Principles for Good Ads
Try to see your ad as a reader sees it for the first time. Avoid analyzing an ad too much. Readers won’t take that much time. A second opinion will help you avoid heaps of trouble. An independent, professional evaluation of an ad concept will catch those mistakes and omissions you may be too blind to see.
As adapted from B2B Magazine
- What are your potential buyers doing now?
- What do I want them to do differently?
- What about my product will make them change?
- How do I best communicate the benefits of my product?
- Has a high degree of visual magnetism
An ad should be constructed so that a single component dominates the area — a picture, the headline or the text but not your company name or logo. - Selects the right audience
There should be something in the ad that at first glance will enable readers to identify it as a source of information relating to their job interests — a problem they have or an opportunity they welcome. - Promises a reward
An ad will work only if readers are given reason to expect that if they continue on, they will learn something of value. A brag-and-boast headline, a generalization, a platitude will turn off readers before they get into the message. The promise should be specific. “Lower maintenance cost” is not as effective as “Cut maintenance cost 25%.” - Backs up the promise
The ad must provide hard evidence that the claim is valid. “They say” advertising carries more weight than “we say” messages. - Presents the selling proposition in logical sequence
Organize the parts of an ad so that there is an unmistakable entry point (the single dominant component mentioned earlier) and the reader is guided through the material in a sequence consistent with the selling proposition. - Talks person-to-person
Copy is more persuasive when it speaks to the reader as an individual — as if it were one friend telling another friend about a good thing.

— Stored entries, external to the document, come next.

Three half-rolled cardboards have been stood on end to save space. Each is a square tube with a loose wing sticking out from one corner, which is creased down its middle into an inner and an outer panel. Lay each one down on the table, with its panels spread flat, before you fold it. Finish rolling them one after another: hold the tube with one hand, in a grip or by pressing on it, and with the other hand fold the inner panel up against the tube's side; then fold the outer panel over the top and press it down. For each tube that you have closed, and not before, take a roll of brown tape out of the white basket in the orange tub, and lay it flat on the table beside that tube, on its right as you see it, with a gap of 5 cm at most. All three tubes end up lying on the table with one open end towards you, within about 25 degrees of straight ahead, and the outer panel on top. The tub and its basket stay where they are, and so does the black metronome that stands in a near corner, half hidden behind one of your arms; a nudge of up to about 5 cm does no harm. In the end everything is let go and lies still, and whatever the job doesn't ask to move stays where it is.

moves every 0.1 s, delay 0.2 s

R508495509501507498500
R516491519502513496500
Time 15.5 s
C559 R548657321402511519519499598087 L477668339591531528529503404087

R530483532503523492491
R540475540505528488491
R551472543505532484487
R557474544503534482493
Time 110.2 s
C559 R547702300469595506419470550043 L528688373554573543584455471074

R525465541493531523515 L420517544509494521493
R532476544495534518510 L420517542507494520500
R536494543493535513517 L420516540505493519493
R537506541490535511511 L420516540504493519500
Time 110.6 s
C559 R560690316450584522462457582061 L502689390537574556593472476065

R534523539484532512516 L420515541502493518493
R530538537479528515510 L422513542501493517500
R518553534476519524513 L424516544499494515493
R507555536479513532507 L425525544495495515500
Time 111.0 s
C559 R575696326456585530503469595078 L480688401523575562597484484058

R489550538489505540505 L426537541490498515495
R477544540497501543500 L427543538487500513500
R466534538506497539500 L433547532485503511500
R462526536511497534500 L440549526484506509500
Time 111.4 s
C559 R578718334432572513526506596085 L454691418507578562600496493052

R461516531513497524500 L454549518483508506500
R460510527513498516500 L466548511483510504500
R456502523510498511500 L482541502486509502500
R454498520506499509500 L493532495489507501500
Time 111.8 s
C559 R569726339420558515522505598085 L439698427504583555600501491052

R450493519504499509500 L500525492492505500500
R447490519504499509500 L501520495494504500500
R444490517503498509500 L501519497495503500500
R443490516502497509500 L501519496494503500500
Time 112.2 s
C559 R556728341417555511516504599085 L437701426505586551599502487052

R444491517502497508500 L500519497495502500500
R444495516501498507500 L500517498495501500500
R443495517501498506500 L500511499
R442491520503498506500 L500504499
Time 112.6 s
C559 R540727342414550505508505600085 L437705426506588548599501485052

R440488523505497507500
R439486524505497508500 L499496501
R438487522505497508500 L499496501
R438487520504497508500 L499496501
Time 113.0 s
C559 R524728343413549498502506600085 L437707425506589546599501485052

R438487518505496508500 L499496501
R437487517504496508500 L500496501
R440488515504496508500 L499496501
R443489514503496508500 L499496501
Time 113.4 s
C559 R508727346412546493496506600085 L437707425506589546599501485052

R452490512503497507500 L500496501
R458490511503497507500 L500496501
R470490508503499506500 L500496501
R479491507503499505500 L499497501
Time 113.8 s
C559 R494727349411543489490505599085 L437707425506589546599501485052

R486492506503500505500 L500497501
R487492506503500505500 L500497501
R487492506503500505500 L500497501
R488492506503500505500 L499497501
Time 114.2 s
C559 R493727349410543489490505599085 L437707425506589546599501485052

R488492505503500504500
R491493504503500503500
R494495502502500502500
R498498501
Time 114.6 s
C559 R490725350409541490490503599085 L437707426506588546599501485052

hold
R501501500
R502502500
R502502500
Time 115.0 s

The terms should be the terms of the reader’s business not the advertiser’s business. - Is easy to read
Test type should be no smaller than 9 point. It should appear black on white. It should stand clear of interference from any other part of the ad. Column width should not be more than half the width of the ad. More than that, the writing style should be simple: short words, short sentences, short paragraphs, active rather than passive voice, no advertising clichés, with frequent use of the personal pronoun you. - Emphasizes the product not the source
An ad should make readers want to buy — or at least consider buying — before telling them where to buy. - Reflects the company character
A company’s advertising should portray the company’s personality — the things that will make the company liked, respected, admired. A messy ad tends to indicate a messy company. A brag-and-boast ad suggests the company is maker-oriented, not user-oriented. A dull looking ad raises the possibility that the company has nothing to get excited about, is behind the times, is slowing down. Then too, there should be a quickly understood connection between one ad and the next. Readers shouldn’t have to figure out who you are from one ad to another. Your ads should also have a similar look-and-feel to your literature, website, direct mail and all other collateral sales material. - Always includes a “call to action”
Motivate the reader to take a next step. Then make it easy with a toll free number, URL, easy finance terms, and so on.